Del resto, le critiche mosse dal ricorrente con la censura de qua non tengono in alcun conto le argomentazioni esposte dalla Corte distrettuale, che ha ritenuto irrilevante detto accertamento per la modestia dell’inadempimento;
con il quarto ed ultimo motivo il ricorrente denuncia la violazione e la falsa applicazione dell’articolo 1755 c.c., anche quale vizio della di motivazione, per aver la Corte di merito errato nel fare applicazione della percentuale pattuita nonostante il contratto di mandato-mediazione fosse scaduto il 5 luglio 2006, dunque in epoca antecedente alla stipula del contratto preliminare avvenuta solo il 27 luglio 2006.
La censura e’ infondata.
Occorre preliminarmente rilevare che trattandosi di attivita’ mediatoria non era rilevante soltanto la data della stipula del contratto preliminare, ma il fatto che il (OMISSIS) avesse reperito l’acquirente entro il termine previsto, il che rappresentava, come affermato correttamente dalla Corte di merito, “l’essenziale finalita’ dell’incarico conferitogli”.
Infatti, secondo l’orientamento di questa Corte in tema di mediazione, vige il principio generale per cui da un medesimo rapporto mediatorio, nascente da un contratto c.d. di mediazione propria e da un contratto di mandato (c.d. mediazione impropria), sorge il diritto ad un unico compenso, per l’espletamento fattivo di una intermediazione.

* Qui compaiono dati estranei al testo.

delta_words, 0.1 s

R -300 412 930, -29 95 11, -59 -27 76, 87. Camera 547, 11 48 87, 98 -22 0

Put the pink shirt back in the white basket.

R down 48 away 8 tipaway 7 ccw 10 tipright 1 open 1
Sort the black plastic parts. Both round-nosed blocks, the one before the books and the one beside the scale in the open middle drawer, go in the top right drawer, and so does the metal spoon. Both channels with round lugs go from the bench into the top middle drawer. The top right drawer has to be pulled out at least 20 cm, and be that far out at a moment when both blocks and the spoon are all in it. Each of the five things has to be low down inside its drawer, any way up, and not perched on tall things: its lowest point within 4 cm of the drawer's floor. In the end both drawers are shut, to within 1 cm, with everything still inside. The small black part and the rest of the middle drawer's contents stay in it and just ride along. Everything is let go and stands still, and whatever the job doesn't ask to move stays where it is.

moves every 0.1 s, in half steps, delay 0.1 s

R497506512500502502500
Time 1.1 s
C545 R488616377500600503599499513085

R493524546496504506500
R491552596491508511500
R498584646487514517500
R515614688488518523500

In particolare, per “conclusione dell’affare”, da cui, a norma dell’articolo 1755 c.c., sorge il diritto alla provvigione del mediatore, deve intendersi il compimento di un’operazione di natura economica generatrice di un rapporto obbligatorio tra le parti, di un atto, cioe’, in virtu’ del quale sia costituito un vincolo che da’ diritto di agire per l’adempimento dei patti stipulati o, in difetto, per il risarcimento del danno, sicche’ anche la stipulazione di un contratto preliminare e’ sufficiente a far sorgere tale diritto anche se in epoca successiva alla scadenza dell’accordo di mediazione (Cass. n. 21758 del 2016; Cass. n. 18779 del 2005).

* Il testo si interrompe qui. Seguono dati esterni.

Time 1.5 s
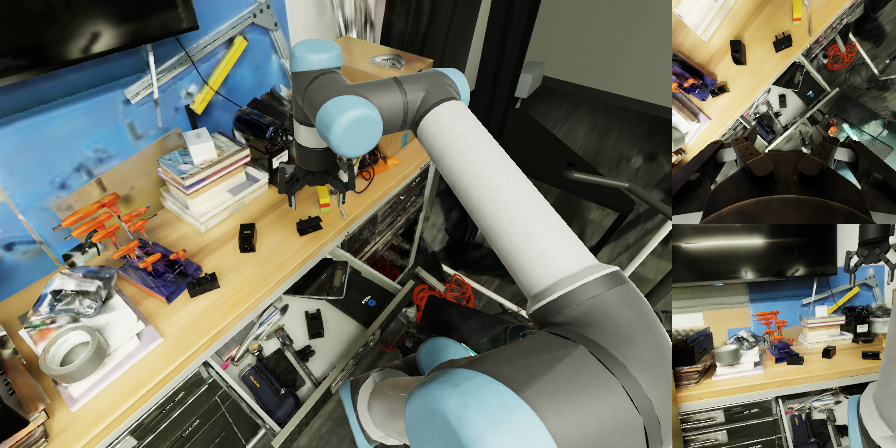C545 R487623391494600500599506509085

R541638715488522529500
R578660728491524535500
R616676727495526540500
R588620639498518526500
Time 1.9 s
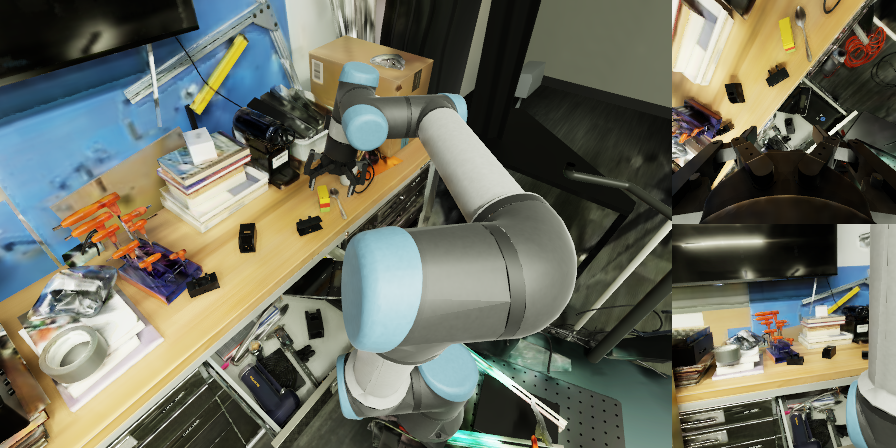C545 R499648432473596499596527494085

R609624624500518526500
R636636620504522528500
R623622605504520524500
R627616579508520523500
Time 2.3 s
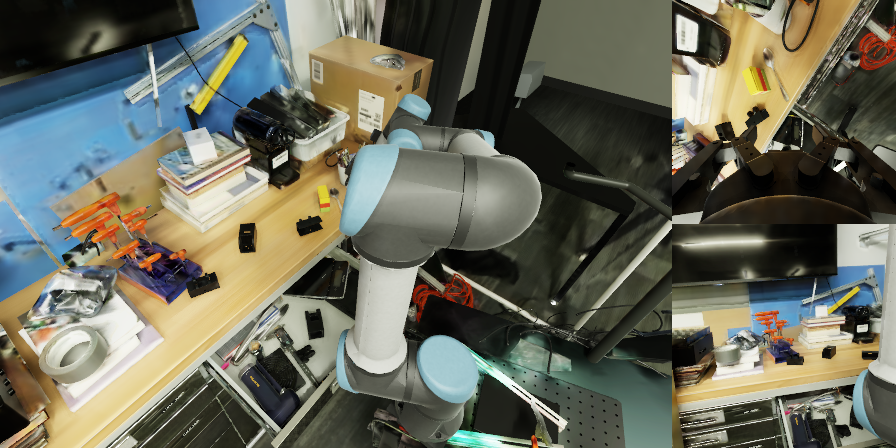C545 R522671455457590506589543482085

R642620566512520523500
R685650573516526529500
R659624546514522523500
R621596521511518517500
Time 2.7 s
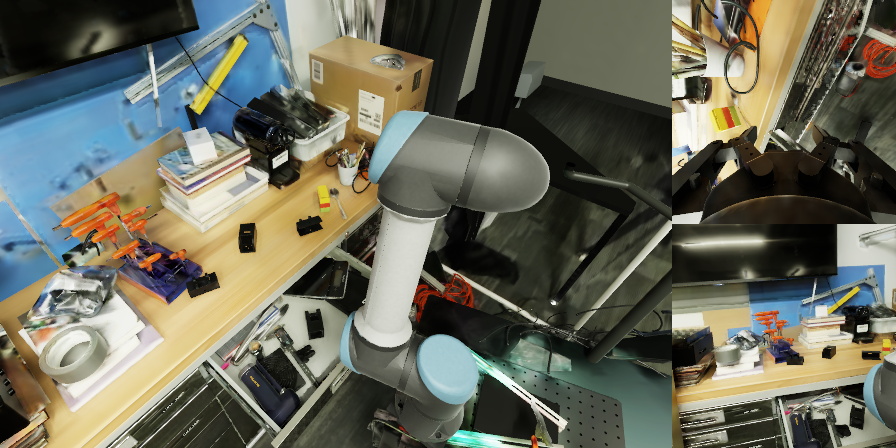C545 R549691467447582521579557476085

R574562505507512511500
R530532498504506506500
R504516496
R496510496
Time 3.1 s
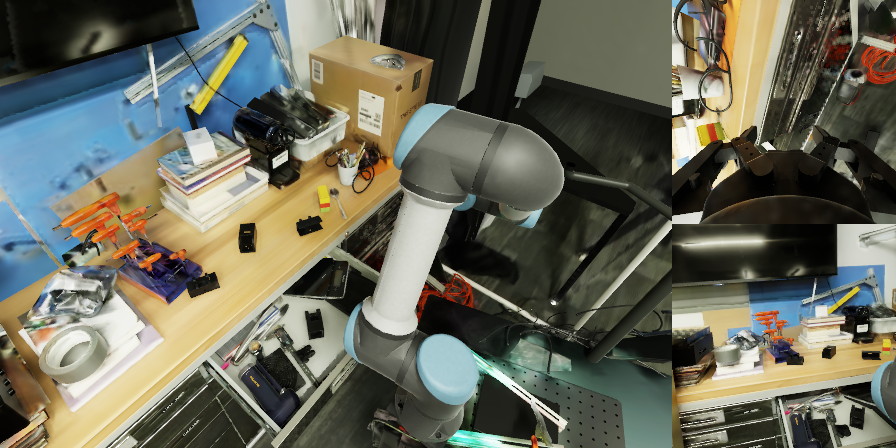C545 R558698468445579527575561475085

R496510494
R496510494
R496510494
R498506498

Nel caso di specie, le parti della compravendita erano state messe in contatto dall’opera di mediazione espletata dal (OMISSIS) e sono giunte alla stipula del contratto preliminare, pertanto spetta la provvigione in misura del 3%, come nel resto previsto nello stesso accordo mediatorio.
In conclusione il ricorso deve pertanto essere rigettato.
Le spese seguono la soccombenza e si liquidano come da dispositivo.
Poiche’ il ricorso e’ stato proposto successivamente al 30 gennaio 2013 ed e’ rigettato, sussistono le condizioni per dare atto – ai sensi della L. 24 dicembre 2012, n. 228, articolo 1, comma 17 (Disposizioni per la formazione del bilancio annuale e pluriennale dello Stato – Legge di stabilita’ 2013), che ha aggiunto il comma 1-quater del Testo Unico di cui al D.P.R 30 maggio 2002, n. 115, articolo 13 – della sussistenza dell’obbligo di versamento, da parte del ricorrente, dell’ulteriore importo a titolo di contributo unificato pari a quello dovuto per la stessa impugnazione.
P.Q.M.
La Corte rigetta il ricorso;
condanna parte ricorrente alla rifusione delle spese processuali del giudizio di legittimita’ che liquida in complessivi Euro 2.500,00, di cui Euro 200,00 per esborsi, oltre alle spese forfettarie e agli accessori come per legge.
Ai sensi del D.P.R n. 115 del 2002, articolo 13, comma 1-quater, inserito dalla L. n. 228 del 2012, articolo 1, comma 17, dichiara la sussistenza dei presupposti per il versamento, da parte del ricorrente, dell’ulteriore importo a titolo di contributo unificato pari a quello dovuto per il ricorso, a norma dello stesso articolo 13, comma 1-bis.